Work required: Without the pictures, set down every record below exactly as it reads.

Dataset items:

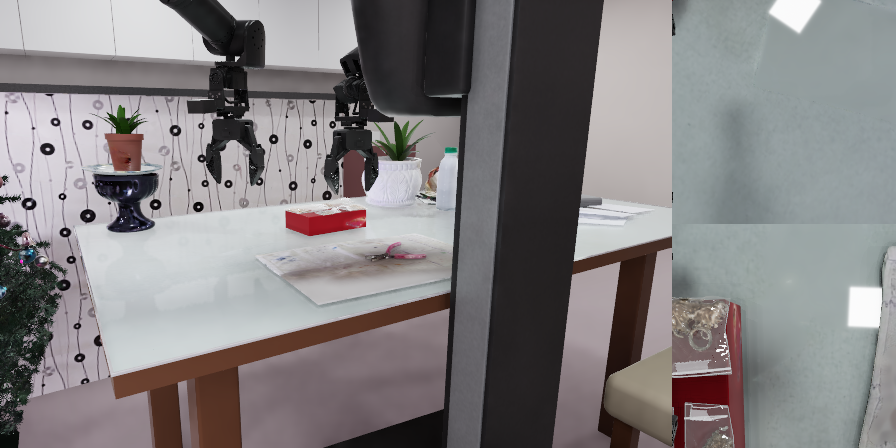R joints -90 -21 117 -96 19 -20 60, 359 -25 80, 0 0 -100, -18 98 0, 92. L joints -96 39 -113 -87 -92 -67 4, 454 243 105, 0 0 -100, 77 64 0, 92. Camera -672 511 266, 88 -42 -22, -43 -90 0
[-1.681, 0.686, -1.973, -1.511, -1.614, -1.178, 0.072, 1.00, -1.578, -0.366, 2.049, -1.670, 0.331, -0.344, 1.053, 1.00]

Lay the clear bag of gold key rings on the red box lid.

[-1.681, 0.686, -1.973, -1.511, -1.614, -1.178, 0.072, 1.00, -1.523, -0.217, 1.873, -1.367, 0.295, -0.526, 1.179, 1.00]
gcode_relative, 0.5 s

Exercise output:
R joints -90 -21 117 -96 19 -20 60, 359 -25 80, 0 0 -100, -18 98 0, 92. L joints -96 39 -113 -87 -92 -67 4, 454 243 105, 0 0 -100, 77 64 0, 92. Camera -672 511 266, 88 -42 -22, -43 -90 0
[-1.681, 0.686, -1.973, -1.511, -1.614, -1.178, 0.072, 1.00, -1.578, -0.366, 2.049, -1.670, 0.331, -0.344, 1.053, 1.00]

Lay the clear bag of gold key rings on the red box lid.

[-1.681, 0.686, -1.973, -1.511, -1.614, -1.178, 0.072, 1.00, -1.523, -0.217, 1.873, -1.367, 0.295, -0.526, 1.179, 1.00]
gcode_relative, 0.5 s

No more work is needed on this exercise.